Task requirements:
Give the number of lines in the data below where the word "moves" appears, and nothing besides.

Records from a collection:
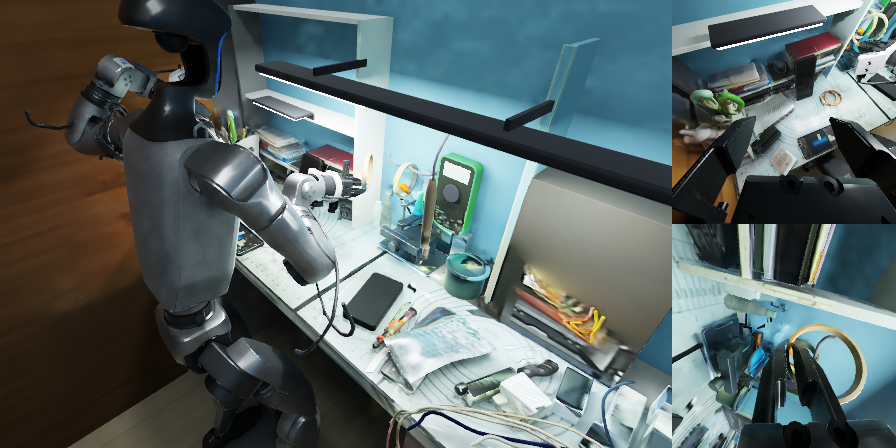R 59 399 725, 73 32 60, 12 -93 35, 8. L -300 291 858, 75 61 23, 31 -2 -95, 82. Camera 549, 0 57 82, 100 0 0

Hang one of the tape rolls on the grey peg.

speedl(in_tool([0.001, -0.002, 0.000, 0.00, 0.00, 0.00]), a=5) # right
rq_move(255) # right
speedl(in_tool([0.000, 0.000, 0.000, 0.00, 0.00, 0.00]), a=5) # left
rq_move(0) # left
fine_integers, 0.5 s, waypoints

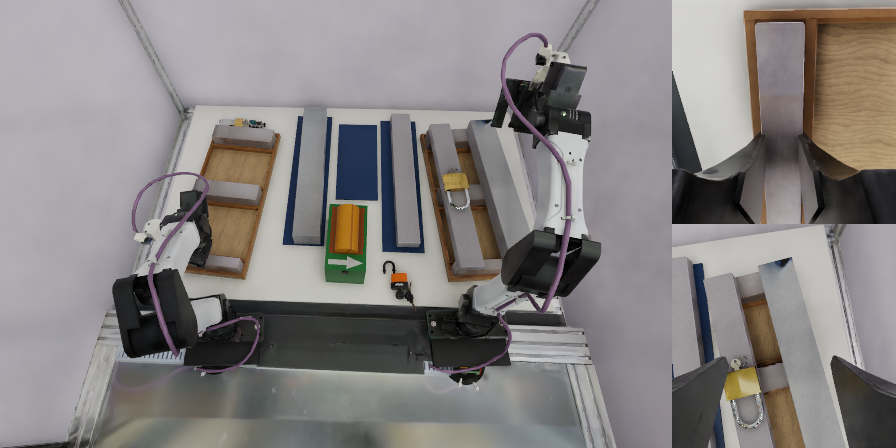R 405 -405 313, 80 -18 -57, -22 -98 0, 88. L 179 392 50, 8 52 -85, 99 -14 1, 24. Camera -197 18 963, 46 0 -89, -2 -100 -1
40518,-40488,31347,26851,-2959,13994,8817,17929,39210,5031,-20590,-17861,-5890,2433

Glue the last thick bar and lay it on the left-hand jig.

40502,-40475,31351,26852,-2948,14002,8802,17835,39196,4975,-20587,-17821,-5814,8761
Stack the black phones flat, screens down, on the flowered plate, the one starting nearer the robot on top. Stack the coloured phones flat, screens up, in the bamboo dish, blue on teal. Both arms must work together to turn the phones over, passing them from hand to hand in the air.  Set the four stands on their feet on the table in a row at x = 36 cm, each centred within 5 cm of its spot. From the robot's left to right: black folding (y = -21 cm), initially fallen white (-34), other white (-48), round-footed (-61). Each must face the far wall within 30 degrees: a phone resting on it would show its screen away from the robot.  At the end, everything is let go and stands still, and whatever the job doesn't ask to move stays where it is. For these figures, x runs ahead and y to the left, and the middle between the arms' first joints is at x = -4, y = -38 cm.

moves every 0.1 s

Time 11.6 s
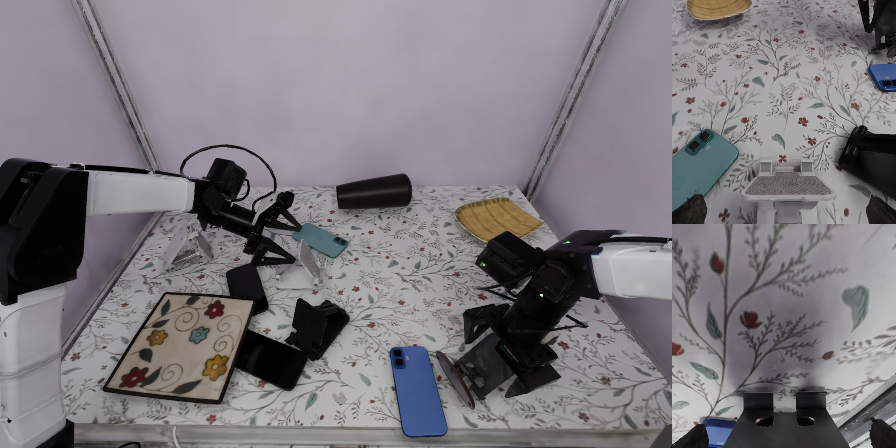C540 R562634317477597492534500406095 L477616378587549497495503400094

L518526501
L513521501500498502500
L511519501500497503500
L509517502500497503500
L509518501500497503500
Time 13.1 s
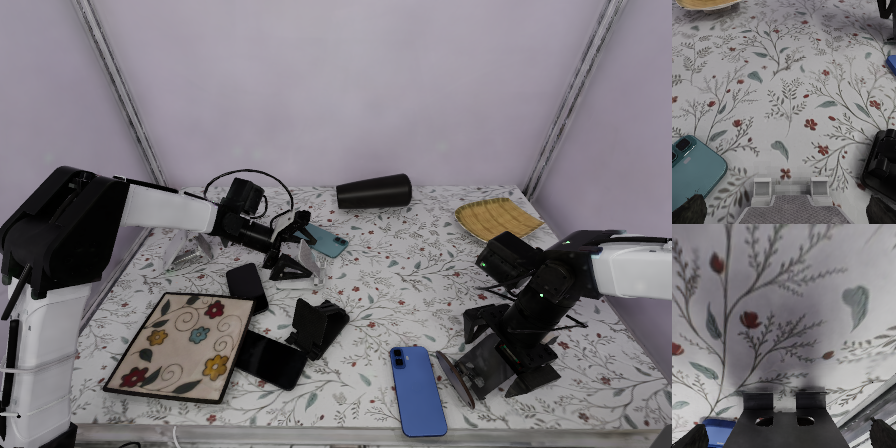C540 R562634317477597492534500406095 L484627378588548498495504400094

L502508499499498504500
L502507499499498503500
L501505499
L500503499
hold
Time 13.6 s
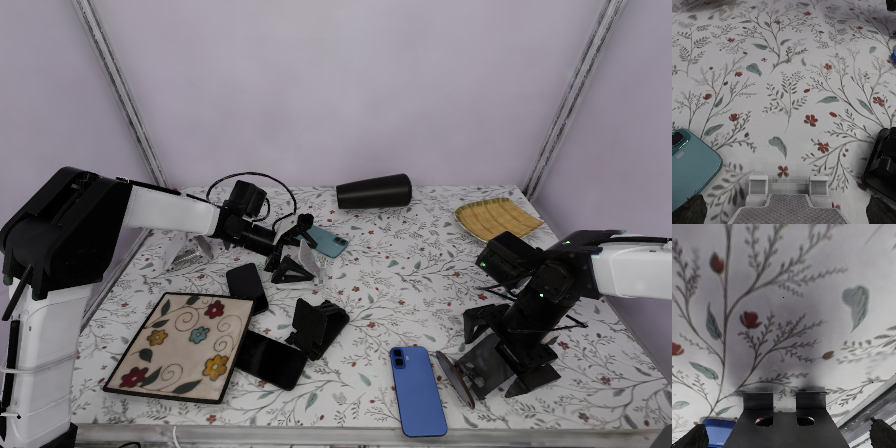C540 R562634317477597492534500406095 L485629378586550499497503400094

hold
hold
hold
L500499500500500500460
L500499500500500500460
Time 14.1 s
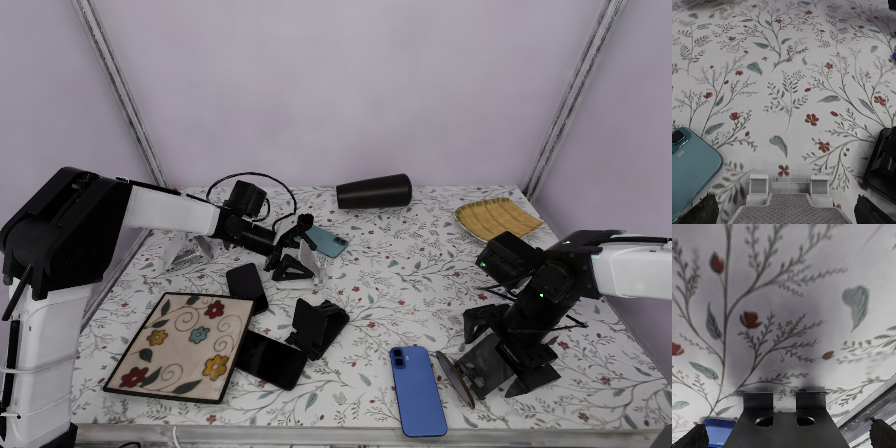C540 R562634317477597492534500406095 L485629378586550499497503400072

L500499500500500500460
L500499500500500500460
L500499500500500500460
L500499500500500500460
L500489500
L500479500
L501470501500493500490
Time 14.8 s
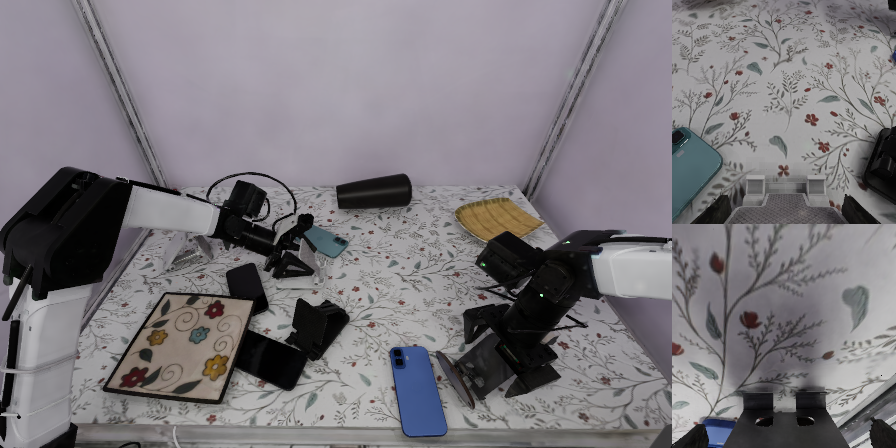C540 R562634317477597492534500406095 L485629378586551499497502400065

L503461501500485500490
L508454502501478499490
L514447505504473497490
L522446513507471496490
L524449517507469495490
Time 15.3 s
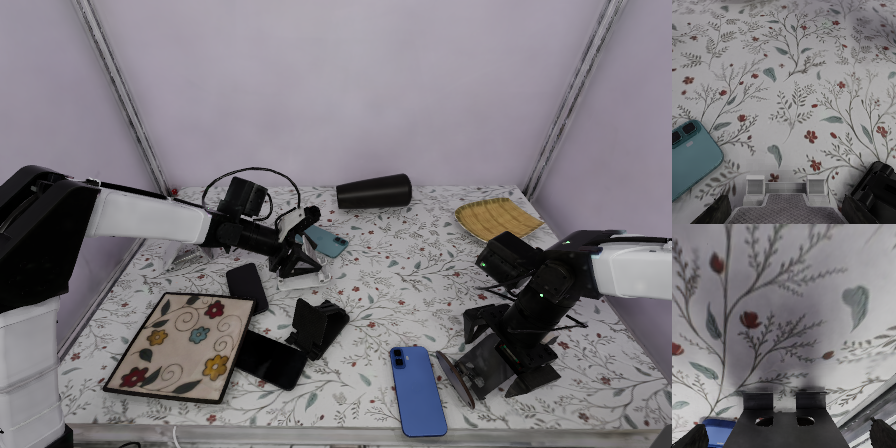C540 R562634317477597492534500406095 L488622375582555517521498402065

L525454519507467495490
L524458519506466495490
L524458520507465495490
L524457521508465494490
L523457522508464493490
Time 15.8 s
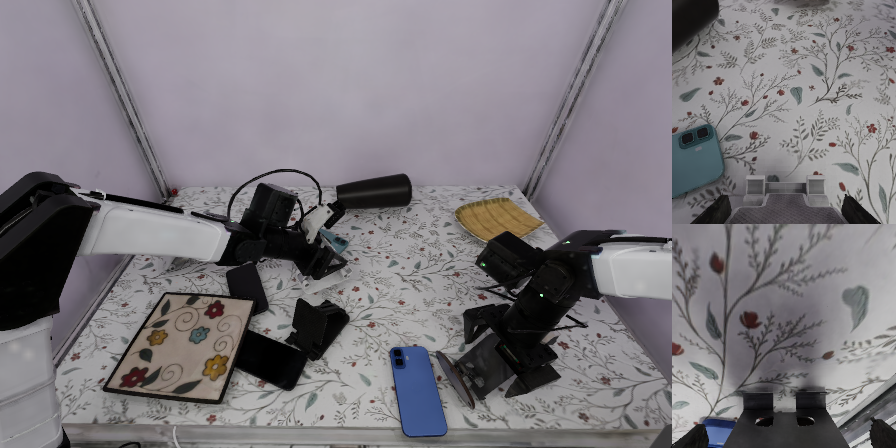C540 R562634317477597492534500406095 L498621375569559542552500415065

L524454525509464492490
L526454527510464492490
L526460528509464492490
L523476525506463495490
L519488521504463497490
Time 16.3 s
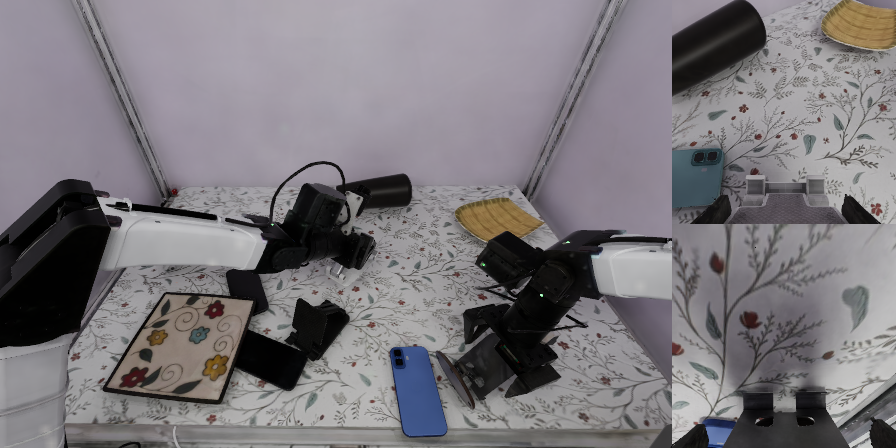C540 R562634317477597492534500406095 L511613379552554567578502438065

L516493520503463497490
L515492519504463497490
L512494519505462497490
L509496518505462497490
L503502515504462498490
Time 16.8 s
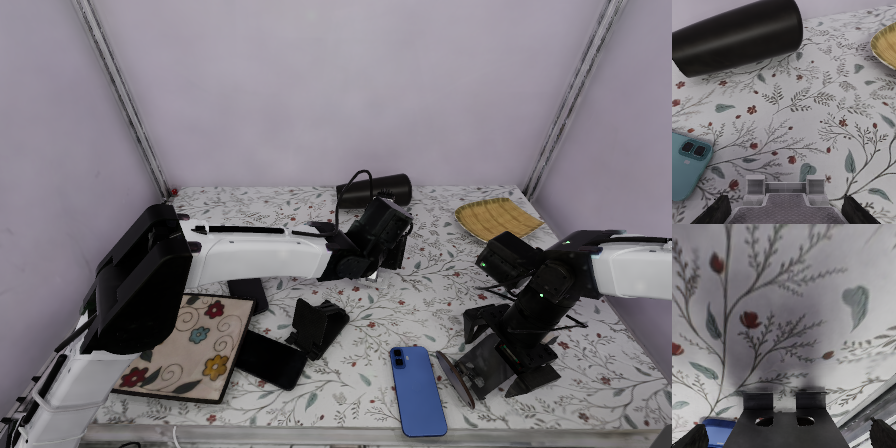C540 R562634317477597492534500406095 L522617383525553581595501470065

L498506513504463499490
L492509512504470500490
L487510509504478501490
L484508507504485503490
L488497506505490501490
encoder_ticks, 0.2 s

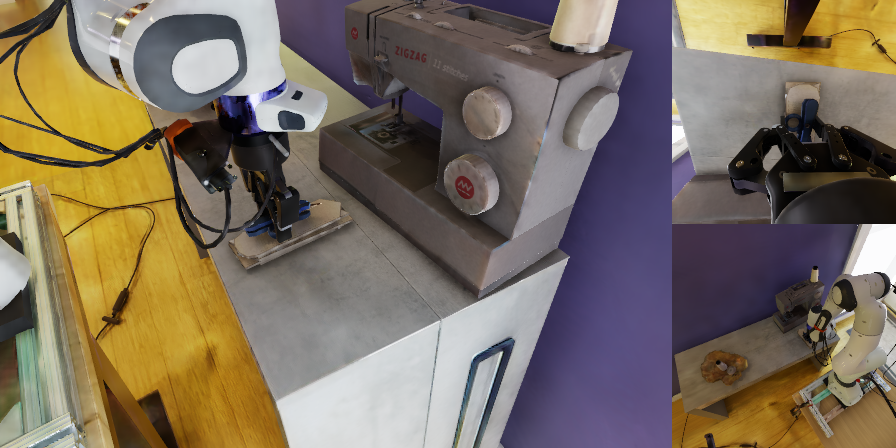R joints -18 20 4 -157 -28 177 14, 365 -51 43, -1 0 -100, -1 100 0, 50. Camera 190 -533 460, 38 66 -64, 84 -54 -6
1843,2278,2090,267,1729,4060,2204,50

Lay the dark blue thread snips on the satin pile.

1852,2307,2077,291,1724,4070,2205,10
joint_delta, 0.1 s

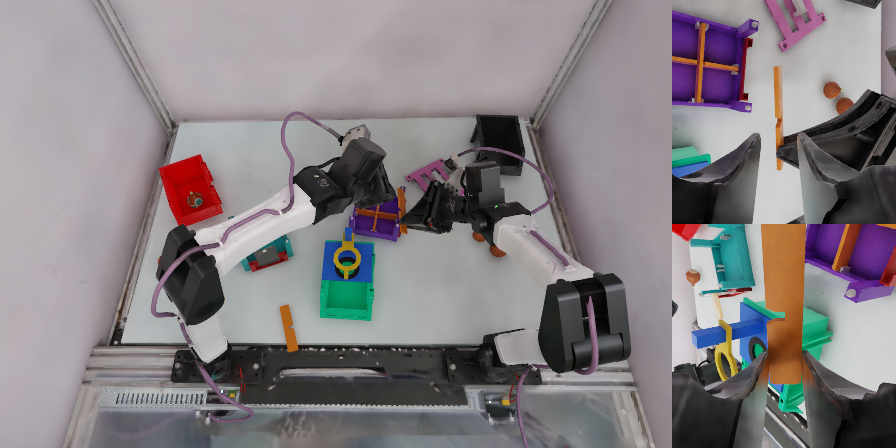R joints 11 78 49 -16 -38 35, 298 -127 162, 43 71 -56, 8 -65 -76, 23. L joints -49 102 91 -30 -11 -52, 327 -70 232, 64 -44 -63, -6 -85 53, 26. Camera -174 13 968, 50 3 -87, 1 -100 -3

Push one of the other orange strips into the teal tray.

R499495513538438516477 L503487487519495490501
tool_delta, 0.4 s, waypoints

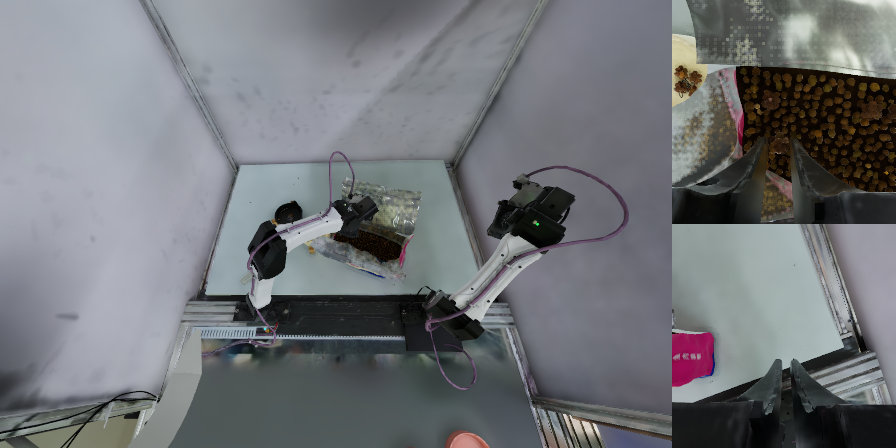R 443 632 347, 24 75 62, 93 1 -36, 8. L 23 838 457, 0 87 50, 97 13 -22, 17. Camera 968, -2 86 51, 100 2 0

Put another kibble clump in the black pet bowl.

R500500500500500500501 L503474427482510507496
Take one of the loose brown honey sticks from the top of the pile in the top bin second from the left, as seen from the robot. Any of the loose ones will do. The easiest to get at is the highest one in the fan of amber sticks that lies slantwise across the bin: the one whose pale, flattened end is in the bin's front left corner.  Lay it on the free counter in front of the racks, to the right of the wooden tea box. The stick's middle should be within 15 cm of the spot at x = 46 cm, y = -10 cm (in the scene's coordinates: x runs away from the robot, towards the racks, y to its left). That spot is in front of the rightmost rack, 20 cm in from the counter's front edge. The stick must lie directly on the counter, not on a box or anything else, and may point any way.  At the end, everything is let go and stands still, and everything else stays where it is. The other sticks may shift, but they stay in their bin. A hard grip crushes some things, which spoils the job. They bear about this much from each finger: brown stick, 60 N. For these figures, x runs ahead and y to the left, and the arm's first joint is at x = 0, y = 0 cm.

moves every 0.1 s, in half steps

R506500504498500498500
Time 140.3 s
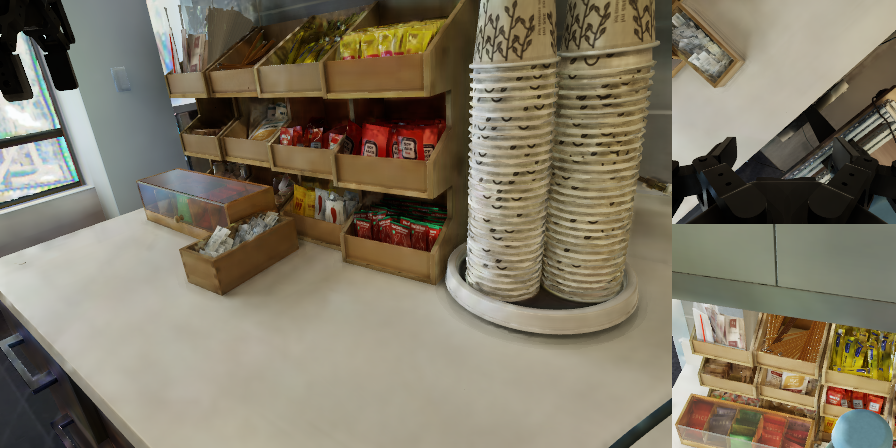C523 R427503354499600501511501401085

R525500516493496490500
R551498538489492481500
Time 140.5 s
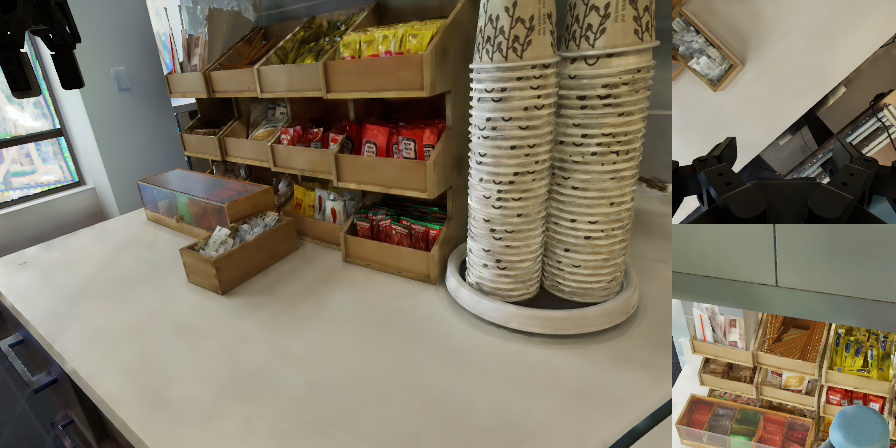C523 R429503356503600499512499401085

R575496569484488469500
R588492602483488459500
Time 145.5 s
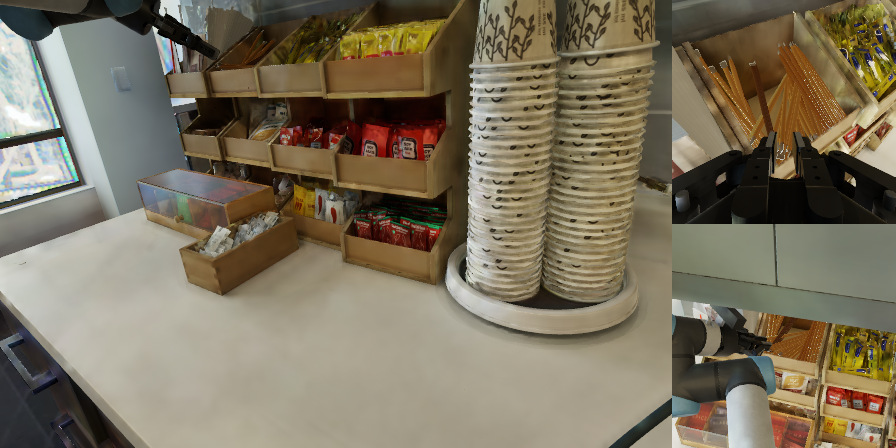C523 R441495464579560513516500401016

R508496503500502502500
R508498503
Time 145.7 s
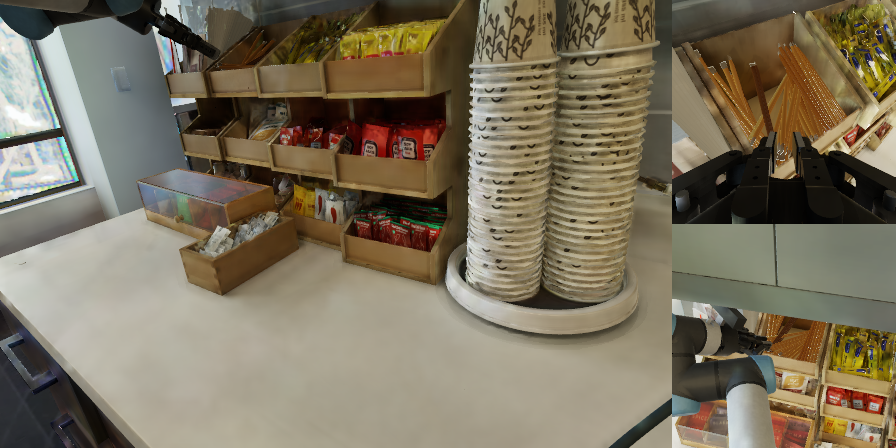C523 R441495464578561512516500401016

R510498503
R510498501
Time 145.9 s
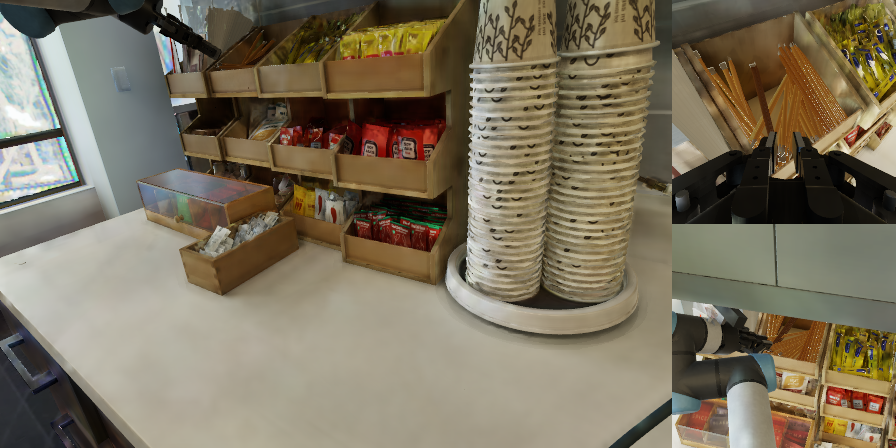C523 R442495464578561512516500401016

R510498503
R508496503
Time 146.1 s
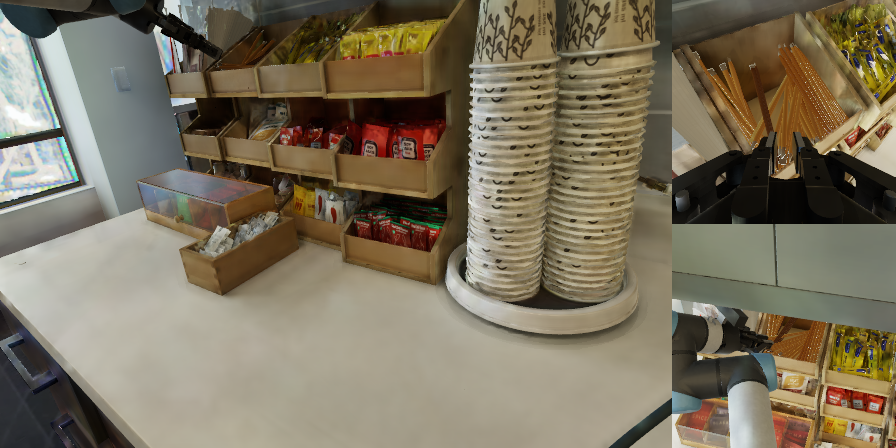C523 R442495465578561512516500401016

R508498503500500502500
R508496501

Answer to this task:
2